Primary neuronal tumors occurring in the ventricular system were considered to be rare. Most cases described were of non-neuronal origin such as oligodendroglioma, ependymoma, meningioma, choroid plexus papilloma and giant cell. Neurocytomas were probably historically misdiagnosed as intraventricular oligondedronglioma or clear cell ependymoma prior to this. With its non-aggressive behavior the tumor has often been called "benign central neurocytoma". It is believed to occur in young adults from the neuronal cells of the septum pullicidum and the subependymal cells of the lateral ventricles.
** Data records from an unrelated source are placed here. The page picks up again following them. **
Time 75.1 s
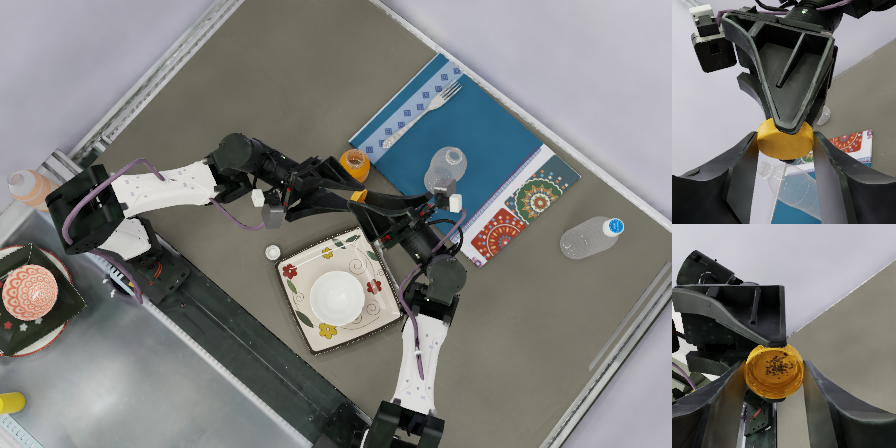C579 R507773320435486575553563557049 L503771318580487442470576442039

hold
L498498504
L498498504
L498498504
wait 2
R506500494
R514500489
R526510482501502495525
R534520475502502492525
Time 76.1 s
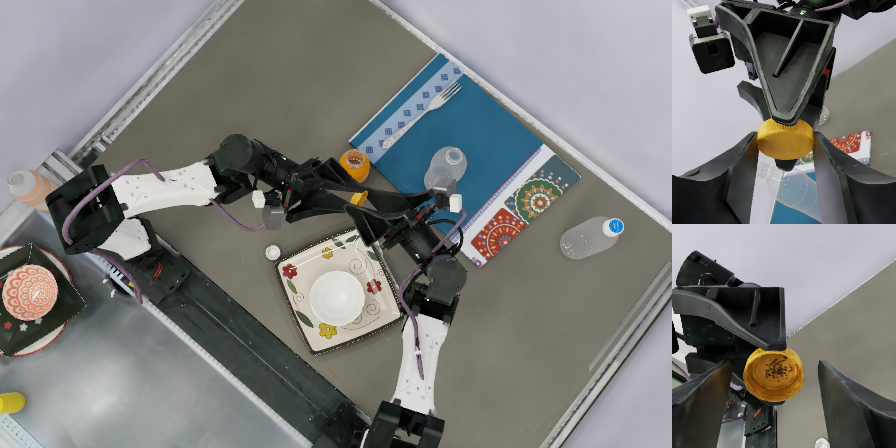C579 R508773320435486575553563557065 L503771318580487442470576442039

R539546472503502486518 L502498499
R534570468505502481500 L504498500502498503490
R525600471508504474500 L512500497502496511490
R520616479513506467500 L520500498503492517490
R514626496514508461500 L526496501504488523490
Most of the initial incidents reported in the lateral ventricle were benign. However, as more information was gathered the name benign central neurocytoma was started to be seen as a double misnomer because these tumors are not always benign nor centrally located. Many recent studies suggest that their location, biological potential and clinical behavior are observed be more variable than previously thought. Recent studies indicate their uncommon location, aggressive biological behavior and frequent recurrences following after surgical resection have generated significant interest in various treatment modalities and also in their terminology, lineage potential and molecular regulation.

==Epidemiology==
CNC represent 0.1-0.5% of primary brain tumours. There is a genetic component to the formation of these tumors, causing a larger proportion of tumors to form in people of Asian descent than of other ethnic groups. Central neurocytomas predominantly form in young adults, most commonly during the second or third decade of life. There is no evidence that the sex of a person is a determinant in the frequency of central neurocytomas.